From the characteristic function of an exponentially distributed random variable one obtains that of an Erlang-distributed random variable:

{\ displaystyle \ varphi _ {X} (t) = \ left ({\ frac {\ lambda} {\ lambda -it}} \ right) ^ {n}.}

Moment generating function

The same results for the torque generating function

{\ displaystyle M_ {X} (t) = \ left ({\ frac {\ lambda} {\ lambda -t}} \ right) ^ {n}.}

entropy

The entropy of the Erlang distribution is

{\ displaystyle H (X) = (1-n) \ psi (n) + \ ln \ left ({\ frac {\ Gamma (n)} {\ lambda}} \ right) + n}

where ψ ( p ) denotes the digamma function .

Relationships with other distributions

Relationship to the exponential distribution

The Erlang distribution is a generalization of the exponential distribution, because it merges into it .

{\ displaystyle \ operatorname {Erl} (\ lambda, n)}

{\ displaystyle n = 1}

{\ displaystyle \ operatorname {Erl} (\ lambda, 1) = \ operatorname {Exp} (\ lambda)}

Let there be many random variables , all exponentially distributed with the same parameter and stochastically independent . Then the random variable is Erlang-distributed with the parameters and . ${\ displaystyle n}$ ${\ displaystyle \ lambda}$ ${\ displaystyle Y_ {i} \ (i = 1, \ dotsc, n)}$ ${\ displaystyle X = Y_ {1} + Y_ {2} + \ dotsb + Y_ {n}}$ ${\ displaystyle n}$ ${\ displaystyle \ lambda}$ ${\ displaystyle (n \ in \ mathbb {N}, \ lambda \ geq 0)}$

Relationship to the Poisson distribution

For a Poisson process , the random number of events up to a defined point in time is determined by means of the Poisson distribution , the random time up to the -th event is Erlang-distributed.
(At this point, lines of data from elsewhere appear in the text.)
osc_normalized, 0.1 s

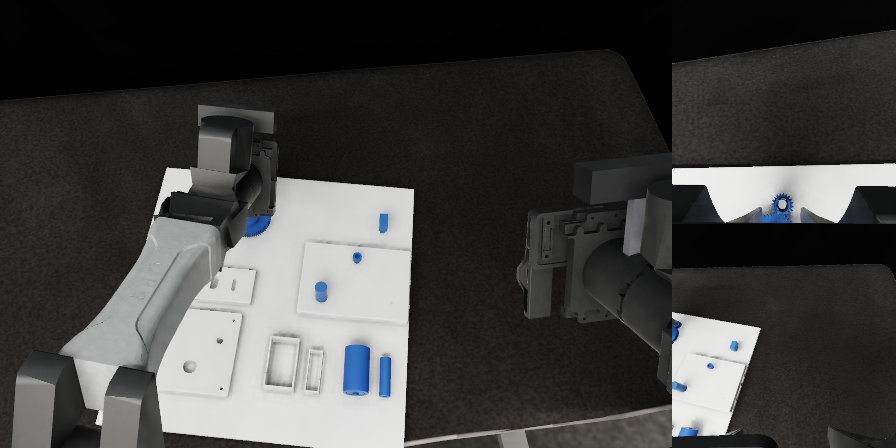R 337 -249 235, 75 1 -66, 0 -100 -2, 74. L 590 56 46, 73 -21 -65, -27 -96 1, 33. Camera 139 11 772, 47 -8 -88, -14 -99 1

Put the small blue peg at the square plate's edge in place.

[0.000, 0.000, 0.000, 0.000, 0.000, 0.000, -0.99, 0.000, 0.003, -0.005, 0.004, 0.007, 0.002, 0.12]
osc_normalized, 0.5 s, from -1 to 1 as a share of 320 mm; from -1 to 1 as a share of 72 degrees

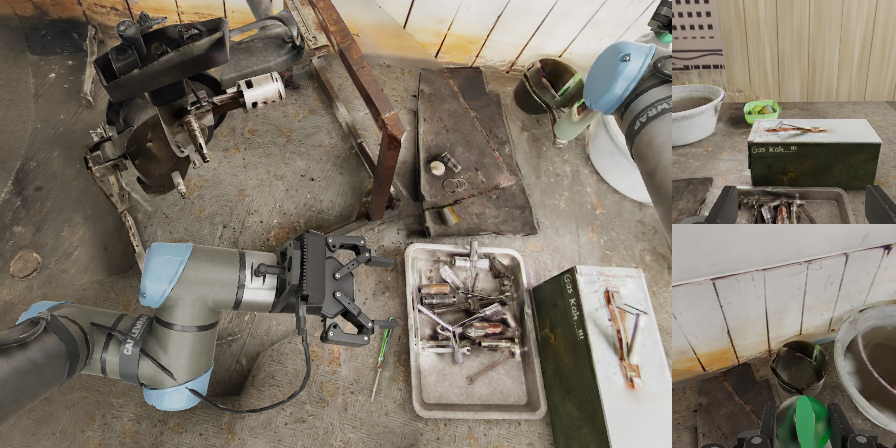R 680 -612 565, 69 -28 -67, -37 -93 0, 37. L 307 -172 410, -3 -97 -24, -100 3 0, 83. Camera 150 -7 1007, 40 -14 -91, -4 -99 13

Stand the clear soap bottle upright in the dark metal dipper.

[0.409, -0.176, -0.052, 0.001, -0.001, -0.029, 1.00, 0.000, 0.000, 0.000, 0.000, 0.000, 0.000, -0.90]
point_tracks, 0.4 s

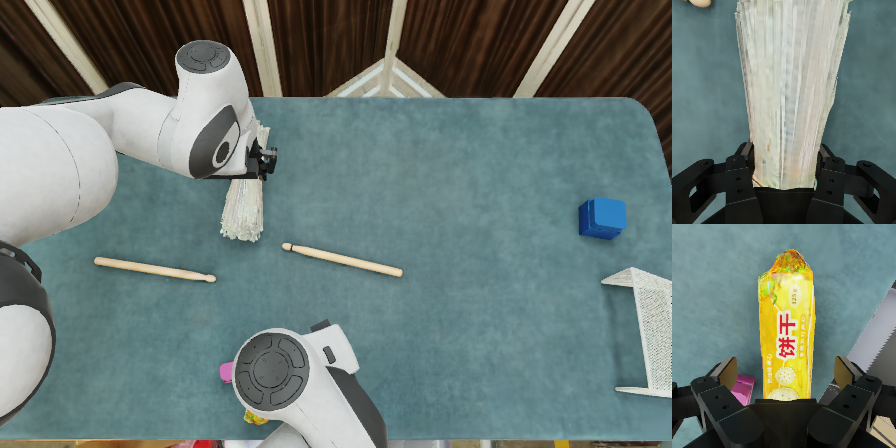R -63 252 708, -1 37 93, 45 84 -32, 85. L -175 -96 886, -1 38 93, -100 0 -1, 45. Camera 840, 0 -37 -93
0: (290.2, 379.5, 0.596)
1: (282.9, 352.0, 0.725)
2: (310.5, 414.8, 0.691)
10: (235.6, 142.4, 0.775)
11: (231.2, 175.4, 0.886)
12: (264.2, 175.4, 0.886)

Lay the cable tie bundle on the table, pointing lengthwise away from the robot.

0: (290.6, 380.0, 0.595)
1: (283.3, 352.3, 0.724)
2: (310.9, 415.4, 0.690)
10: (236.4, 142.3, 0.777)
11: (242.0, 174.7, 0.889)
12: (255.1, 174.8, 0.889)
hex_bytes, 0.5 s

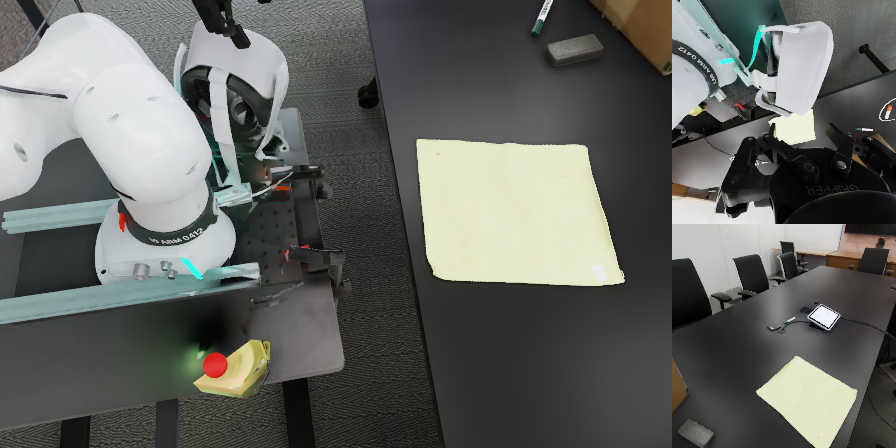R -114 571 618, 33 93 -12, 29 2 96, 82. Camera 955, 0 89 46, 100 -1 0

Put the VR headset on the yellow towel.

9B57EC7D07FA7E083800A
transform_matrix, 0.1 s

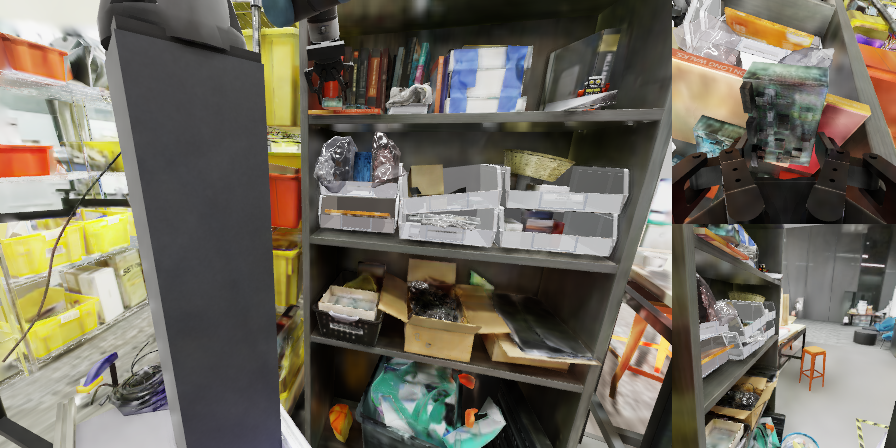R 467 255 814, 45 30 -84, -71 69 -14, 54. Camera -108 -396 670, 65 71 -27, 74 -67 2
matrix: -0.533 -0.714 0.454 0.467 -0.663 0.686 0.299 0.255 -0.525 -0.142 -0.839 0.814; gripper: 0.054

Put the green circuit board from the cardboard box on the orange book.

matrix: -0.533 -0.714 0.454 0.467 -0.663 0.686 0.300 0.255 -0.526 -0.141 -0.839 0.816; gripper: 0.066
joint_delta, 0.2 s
In this case , this Erlang distribution changes into an exponential distribution, with which the time to the first random event and the time between two successive events can be determined. ${\ displaystyle \ operatorname {Poi} (\ lambda)}$ ${\ displaystyle n}$ ${\ displaystyle n = 1}$
The Erlang distribution is the conjugate distribution to the Poisson distribution.

Relationship to constant uniform distribution

An Erlang distribution can be generated as a convolution of evenly continuously distributed functions : ${\ displaystyle n}$ ${\ displaystyle X (0,1)}$

{\ displaystyle \ operatorname {Erl} (\ lambda, n) \ sim - {\ frac {1} {\ lambda}} \ ln {\ left (\ prod _ {i = 1} ^ {n} x_ {i} \ right)}.}

Relationship to the gamma distribution

The Erlang distribution with the parameter and degrees of freedom corresponds to a gamma distribution with natural shape parameter (and inverse scale parameter ). ${\ displaystyle \ lambda}$ ${\ displaystyle n}$ ${\ displaystyle p = n}$ ${\ displaystyle b = \ lambda}$

Web links

Erlang distributions: Explanation and illustration of connections to other distributions

Individual evidence

↑ Frodesen, Skjeggestad, Tofte: Probability and Statistics in Particle Physics , Universitetsforlaget, Bergen Oslo Tromsø p. 98.

[1] Frodesen, Skjeggestad, Tofte: Probability and Statistics in Particle Physics , Universitetsforlaget, Bergen Oslo Tromsø p. 98.